Identifying hazards is a critical step in the risk assessment process because, if hazards are omitted, the associated risks will remain unknown. A task-based approach to identifying hazards has been found to be very effective and is recommended where applicable.
A practical solution to reducing risks to an acceptable level is the good faith application of the hazard hierarchy of controls within the risk assessment process.
Cost is an important factor in achieving acceptable risk. Resources are always limited.
Risk reduction efforts must work within the real world constraints of feasibility and practicality.
Although many companies and industries use different risk assessment methods, the fundamentals of the risk assessment process are common:
identify hazards,
assess risk,
reduce risk, and
document the results.
Figure 1: The Risk Assessment Process From Risk Assessment: Basics and Benchmarks (2004) (available in full paper)
The goal of risk assessment is to reduce risks to an acceptable (or tolerable) level.2 The risk reduction process is not completed until tolerable risk is achieved.

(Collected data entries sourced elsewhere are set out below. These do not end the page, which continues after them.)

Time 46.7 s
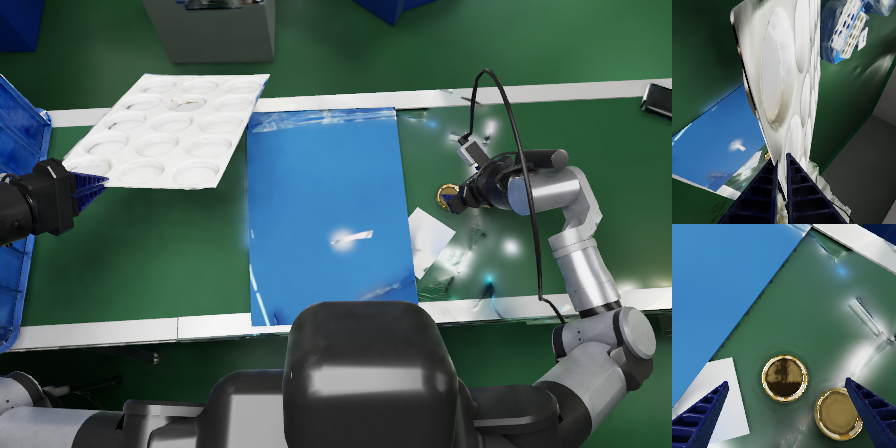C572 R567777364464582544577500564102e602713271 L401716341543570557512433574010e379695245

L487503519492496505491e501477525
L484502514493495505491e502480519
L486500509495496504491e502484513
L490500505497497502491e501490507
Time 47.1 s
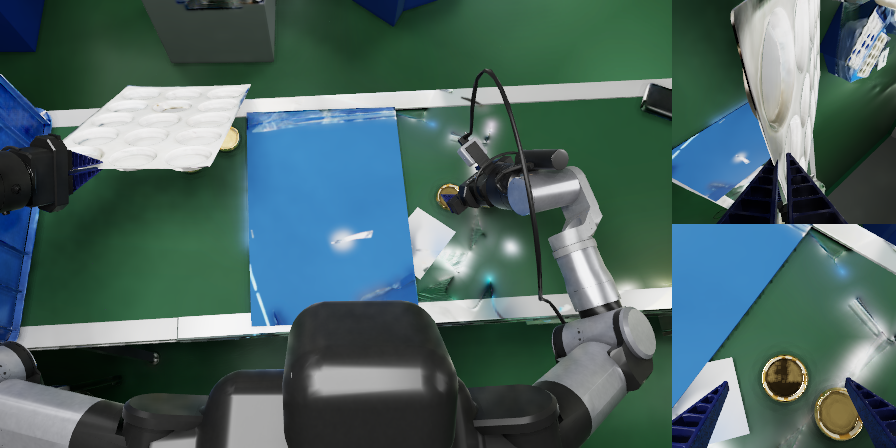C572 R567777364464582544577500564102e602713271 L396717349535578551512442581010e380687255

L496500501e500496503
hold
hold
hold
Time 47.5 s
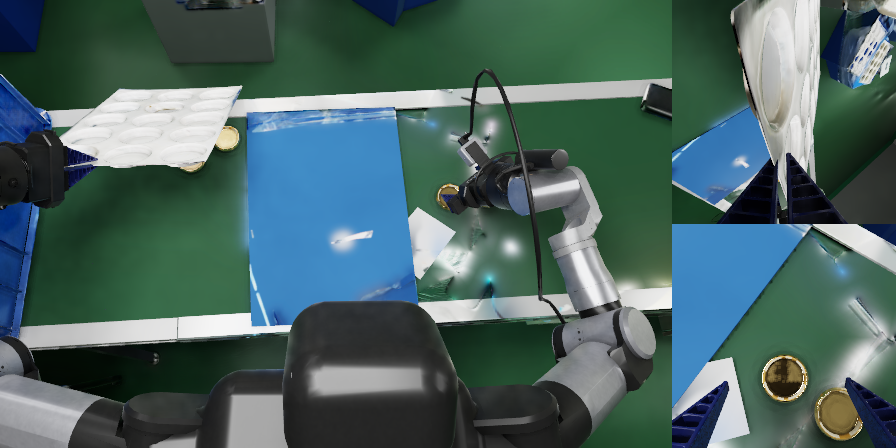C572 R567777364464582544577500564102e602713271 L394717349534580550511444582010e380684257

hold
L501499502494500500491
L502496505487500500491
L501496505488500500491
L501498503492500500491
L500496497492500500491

This article identifies some preparations that need to occur before a risk assessment begins and presents the basic risk assessment process in a step-by-step approach to assist in achieving this goal.
Although risk assessment methods have existed in various forms for many years, interest has increased in the last few years due to several factors:
Time: The design cycle is under ever-increasing compressive pressure, reducing tolerance for late changes or safety fixes.
Costs: There are significant opportunities for productivity gains and cost efficiencies (see Sidebar #1).
Competition: Reducing costs and increasing productivity through risk assessment improvements provides a competitive advantage.
International influences: Through the CE mark, the European Union (EU) explicitly requires a risk assessment, see Sidebar #2.
Capturing knowledge: A completed risk assessment can be used to capture much of the knowledge pertinent to the design being considered, which can be applied to similar designs.
Product liability: Risk assessments help reduce exposure to hazards and can assist in building a successful defense against a product liability claim.
Lack of standards: When industry or government standards have only general performance criteria, do not exist or have not kept pace with technological change, risk assessments provide a basis to make credible design decisions.
Schedule control: A risk assessment permits a company to make reasoned decisions and move quickly to implement them.